If you read the story found in Ezekial 37, you’ll see that two things were required for the bones long absent of life to live again. First, in verse 7, Ezekial speaks words of life to the bones. As he speaks, they come together and flesh appears but they have no breath in them. Yes, an amazing work of revival has begun but, were it to stop there, what would the point truly be? The valley would soon become known not as a place filled with dry, weathered bones but as a placed with lifeless bodies.

Verses 9 and 10 make all the difference. Ezekial is told to prophesy breath over these bodies which started out as no more than dry bones. Once they receive the breath of the Holy Spirit, they came to life and became a vast army ready to fight on behalf of the one who gave them breath.

This image of the breath of God being key in bringing life is what has inspired this week’s song: Great Are You Lord by All Sons and Daughters.

The song started out with a single line: “Its Your Breath, In Our Lungs, So we Pour Out Our Praise.” As they meditated on this single line, they happened to hear a sermon by Loue Giglio where he was talking about how, when we worship God, we give back to him the breath He has given us. From there, the song was born as a response to the breath God has revived us in giving us a new life.

So as you listen to this song, I want to invite you to think of the times where God has brought revival into your life. Where God has breathed new life into your experience.

Personally I can’t help but ponder a period of several years starting in mid-2004. I had been working in church ministry for 4 years and was burnt out to the extreme. I had found myself working in two different churches which had some serious leadership issues and, as is too often the case, the youth ministry program became collateral damage. So I made the hard choice to leave ministry for a time, let me heart heal, focus on some stuff going on in my family, and try to figure out where God was in the midst of the mess.

In the next few months, I got two big phone calls. The first was informing me that at my first church, the pastor who cut my program was being forced out of the church as he was found to be having an affair. The second was that the one of the pastors from my second church, who was transferred shortly before I left, had committed suicide after being informed he was the prime suspect in a murder investigation. Turns out he had some serious secrets of his own he wasn’t willing to face.

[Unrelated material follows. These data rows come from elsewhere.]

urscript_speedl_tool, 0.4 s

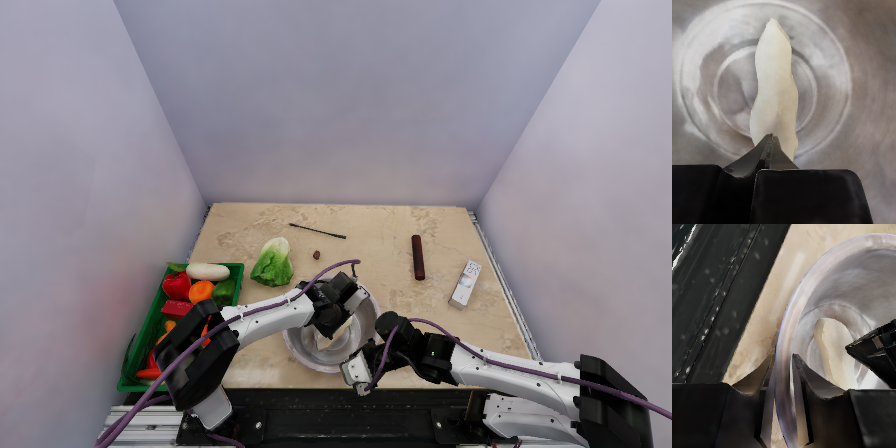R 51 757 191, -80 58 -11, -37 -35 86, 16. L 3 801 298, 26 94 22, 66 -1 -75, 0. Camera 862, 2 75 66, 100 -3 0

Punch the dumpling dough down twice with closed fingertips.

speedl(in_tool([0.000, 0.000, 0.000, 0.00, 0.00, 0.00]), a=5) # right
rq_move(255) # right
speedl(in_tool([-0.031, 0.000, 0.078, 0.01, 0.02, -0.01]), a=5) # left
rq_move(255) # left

God felt very, very far away.

For as sure as I was that I was following God’s leading to do ministry in those locations a few years before, I was just as doubtful God even cared when I walked away from full time ministry.

It took several years, and it came slowly, but revival did come to my heart. I won’t ever say I want to repeat that season in my life but I do know my faith is deeper and stronger for having been through it. No longer am I uncomfortable when faced with the deep, serious questions and doubts about God and faith. I’ve learned about how deep God’s love is for each of his children. My heart and my faith have experienced “an improvement in condition or strength.”

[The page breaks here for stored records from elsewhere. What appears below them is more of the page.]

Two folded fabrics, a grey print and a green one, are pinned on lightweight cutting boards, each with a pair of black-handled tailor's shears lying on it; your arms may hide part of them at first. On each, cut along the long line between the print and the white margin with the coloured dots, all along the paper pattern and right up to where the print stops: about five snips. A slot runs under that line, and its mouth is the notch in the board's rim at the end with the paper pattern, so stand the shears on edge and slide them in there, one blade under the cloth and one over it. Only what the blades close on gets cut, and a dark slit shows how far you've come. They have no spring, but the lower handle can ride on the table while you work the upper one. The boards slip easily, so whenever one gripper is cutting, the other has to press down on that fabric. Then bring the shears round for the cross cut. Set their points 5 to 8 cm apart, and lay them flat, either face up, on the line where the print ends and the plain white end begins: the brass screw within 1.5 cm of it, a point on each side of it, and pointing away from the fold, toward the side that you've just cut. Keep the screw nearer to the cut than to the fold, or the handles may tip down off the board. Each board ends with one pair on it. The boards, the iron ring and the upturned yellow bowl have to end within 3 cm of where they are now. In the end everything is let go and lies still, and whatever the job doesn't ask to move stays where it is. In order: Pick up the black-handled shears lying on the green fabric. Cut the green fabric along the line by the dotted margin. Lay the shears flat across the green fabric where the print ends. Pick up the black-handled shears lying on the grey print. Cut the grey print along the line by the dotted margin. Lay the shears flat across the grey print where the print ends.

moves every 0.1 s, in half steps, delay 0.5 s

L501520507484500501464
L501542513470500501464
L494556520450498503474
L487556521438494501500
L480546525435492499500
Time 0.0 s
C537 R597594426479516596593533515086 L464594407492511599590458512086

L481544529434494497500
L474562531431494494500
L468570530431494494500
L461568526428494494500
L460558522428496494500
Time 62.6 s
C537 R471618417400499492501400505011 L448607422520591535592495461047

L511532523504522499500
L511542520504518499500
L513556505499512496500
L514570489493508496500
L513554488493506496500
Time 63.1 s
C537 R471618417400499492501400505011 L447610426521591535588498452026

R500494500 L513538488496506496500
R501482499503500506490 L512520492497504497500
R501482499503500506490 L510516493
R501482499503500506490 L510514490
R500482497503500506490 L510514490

Having come through that period in my life makes this song so much more powerful than it would have been in teen years. What times has God the light in your darkness? Given you hope when there seems to be no hope to be found? What has God restored in your life? For every moment you have experienced the life giving breath of God, pour out your praise to Him.

Follow Up

  • God didn’t revive the dry bones to be spectators in life but an army with an active mission. To what purpose has God revived the dry times in your life? How are you striving to live out that purpose?

  • Often times when God feels far away, it helps to speak those things you know to be true. What are 2 or 3 things you know to be true about God no matter what you are feeling or going through at any particular moment?

  • Often we wish for and pray for revival to happen in our church but don’t stop to consider how we can truly be part of making that happen. What are you willing to see changed in how your church worships to make way for God to do something new? How are you willing to be part of a new work of God in your congregation?